Security Policy

Supported Versions

Version	Supported
2.x	✅ (until 3.0 is released)
1.x	❌
< 1.0	❌

Security Domains

This section describes the security areas we use when reviewing justhtml. Each area has a short promise: what users can rely on when they use the public API as documented.

These promises apply only to their intended context. Do not treat sanitized HTML for a page body as automatically safe inside JavaScript strings, URL attributes, CSS, or other contexts. See Sanitization & Security for guidance on where different outputs are safe to use.

1. Untrusted HTML Ingestion

Summary: JustHTML parses malformed or hostile HTML without treating it as trusted content.

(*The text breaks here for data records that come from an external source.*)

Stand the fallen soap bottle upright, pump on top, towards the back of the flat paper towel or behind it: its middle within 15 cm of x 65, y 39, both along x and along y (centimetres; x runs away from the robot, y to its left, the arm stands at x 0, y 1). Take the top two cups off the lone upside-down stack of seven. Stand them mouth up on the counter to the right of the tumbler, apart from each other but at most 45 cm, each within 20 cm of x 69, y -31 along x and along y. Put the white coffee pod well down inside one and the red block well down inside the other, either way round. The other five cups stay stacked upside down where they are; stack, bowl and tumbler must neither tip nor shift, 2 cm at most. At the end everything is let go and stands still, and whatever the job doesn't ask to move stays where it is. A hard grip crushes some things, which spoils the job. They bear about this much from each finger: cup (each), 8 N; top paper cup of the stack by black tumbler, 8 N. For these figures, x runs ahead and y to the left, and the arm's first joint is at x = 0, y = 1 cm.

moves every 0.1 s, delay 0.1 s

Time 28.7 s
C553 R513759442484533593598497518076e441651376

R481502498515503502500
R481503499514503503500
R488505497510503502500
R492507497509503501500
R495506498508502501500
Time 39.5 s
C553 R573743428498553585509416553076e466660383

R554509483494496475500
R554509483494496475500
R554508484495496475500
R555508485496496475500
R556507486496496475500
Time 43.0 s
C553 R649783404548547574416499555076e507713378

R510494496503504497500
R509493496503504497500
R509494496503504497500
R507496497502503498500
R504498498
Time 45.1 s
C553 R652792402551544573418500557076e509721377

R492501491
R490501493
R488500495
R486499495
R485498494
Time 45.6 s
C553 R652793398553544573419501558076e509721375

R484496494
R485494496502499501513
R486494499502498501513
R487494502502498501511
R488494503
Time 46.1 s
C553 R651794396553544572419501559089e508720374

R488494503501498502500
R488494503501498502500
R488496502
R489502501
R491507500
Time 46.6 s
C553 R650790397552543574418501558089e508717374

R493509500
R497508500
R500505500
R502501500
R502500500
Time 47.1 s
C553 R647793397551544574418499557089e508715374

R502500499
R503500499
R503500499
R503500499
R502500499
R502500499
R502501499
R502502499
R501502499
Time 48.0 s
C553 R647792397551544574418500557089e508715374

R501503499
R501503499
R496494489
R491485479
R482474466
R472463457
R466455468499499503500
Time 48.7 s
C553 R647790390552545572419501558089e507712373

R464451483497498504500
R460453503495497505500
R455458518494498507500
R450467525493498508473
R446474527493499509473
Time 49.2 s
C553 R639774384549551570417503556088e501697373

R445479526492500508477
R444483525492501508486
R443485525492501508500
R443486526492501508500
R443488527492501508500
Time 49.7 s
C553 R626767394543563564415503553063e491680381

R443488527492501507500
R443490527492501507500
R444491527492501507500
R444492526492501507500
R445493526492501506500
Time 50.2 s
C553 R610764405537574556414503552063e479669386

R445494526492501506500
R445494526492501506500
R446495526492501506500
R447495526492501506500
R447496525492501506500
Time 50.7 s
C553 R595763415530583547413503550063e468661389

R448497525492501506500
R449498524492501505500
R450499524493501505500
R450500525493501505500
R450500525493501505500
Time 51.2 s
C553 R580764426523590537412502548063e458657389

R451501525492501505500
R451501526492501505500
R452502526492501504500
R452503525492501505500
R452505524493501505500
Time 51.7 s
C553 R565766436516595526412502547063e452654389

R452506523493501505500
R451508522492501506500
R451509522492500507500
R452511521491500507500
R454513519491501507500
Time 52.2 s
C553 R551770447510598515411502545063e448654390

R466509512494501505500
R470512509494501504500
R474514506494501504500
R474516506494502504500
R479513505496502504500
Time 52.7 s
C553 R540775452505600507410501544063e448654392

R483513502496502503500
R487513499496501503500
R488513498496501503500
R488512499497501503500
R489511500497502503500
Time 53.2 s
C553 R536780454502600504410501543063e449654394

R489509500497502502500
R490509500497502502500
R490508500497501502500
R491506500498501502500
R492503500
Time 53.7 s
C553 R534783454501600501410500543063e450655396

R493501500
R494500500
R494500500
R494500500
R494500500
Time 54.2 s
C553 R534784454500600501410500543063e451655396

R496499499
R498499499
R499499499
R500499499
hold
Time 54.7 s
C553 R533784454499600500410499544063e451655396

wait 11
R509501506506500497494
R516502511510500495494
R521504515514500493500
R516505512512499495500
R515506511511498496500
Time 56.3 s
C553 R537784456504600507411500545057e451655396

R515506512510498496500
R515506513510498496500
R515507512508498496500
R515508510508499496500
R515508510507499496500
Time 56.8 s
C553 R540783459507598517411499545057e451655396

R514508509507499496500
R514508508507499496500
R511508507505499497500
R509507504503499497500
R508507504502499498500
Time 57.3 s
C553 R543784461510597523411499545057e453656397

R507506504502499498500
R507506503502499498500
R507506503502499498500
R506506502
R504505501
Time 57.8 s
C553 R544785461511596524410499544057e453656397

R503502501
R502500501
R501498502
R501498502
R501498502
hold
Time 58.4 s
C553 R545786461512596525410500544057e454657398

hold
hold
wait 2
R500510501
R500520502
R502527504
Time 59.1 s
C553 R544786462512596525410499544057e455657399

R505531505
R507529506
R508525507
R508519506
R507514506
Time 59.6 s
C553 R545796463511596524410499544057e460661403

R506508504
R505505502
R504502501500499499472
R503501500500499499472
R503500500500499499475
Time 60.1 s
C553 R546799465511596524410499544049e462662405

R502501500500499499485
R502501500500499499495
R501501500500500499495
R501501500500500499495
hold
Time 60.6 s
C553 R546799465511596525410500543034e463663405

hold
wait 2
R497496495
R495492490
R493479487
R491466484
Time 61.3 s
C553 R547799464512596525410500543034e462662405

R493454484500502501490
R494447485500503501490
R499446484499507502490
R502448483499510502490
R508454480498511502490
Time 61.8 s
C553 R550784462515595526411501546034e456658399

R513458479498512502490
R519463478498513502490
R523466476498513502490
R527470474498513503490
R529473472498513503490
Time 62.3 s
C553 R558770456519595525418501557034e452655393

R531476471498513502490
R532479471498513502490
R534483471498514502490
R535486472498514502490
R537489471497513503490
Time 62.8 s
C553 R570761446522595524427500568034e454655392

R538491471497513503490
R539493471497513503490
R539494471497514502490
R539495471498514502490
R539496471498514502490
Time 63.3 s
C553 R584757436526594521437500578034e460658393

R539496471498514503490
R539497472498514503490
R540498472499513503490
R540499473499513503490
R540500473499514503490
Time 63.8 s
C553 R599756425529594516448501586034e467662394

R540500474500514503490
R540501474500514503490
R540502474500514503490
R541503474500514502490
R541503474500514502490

Scope: input decoding, tokenization, tree construction, fragment/document mode, strict mode, and parse errors.

Promise:

JustHTML decodes bytes using HTML-style encoding detection and rejects UTF-7.
JustHTML parses malformed HTML into a DOM using browser-style HTML5 recovery.
The parser handles entity and character-reference edge cases.
The parser avoids known small-input patterns that can cause excessive work.
JustHTML reports parse errors as data unless strict mode is enabled.
Fragment parsing and full-document parsing keep their different assumptions explicit.

Out of scope:

JustHTML does not prevent denial of service from very large input. Callers should apply their own size, time, or memory limits when needed.
JustHTML does not guarantee that the raw parsed DOM is safe when sanitization is disabled.

2. Sanitization Policy Enforcement

Summary: By default, JustHTML removes or neutralizes unsafe tags and attributes before callers use the result.

Scope: allowed tags and attributes, comments, doctypes, blocked tags, rawtext elements, templates, SVG/MathML content, and the default sanitization path.

Promise:

JustHTML(html) sanitizes by default.
The sanitizer removes, unwraps, escapes, or drops tags and attributes outside the allowlist according to policy.
Custom allowlists are authoritative. If a caller explicitly allows a tag or attribute, JustHTML preserves that choice instead of silently overriding it with extra hardcoded tag or attribute bans.
The default policy blocks event handler attributes and executable tags.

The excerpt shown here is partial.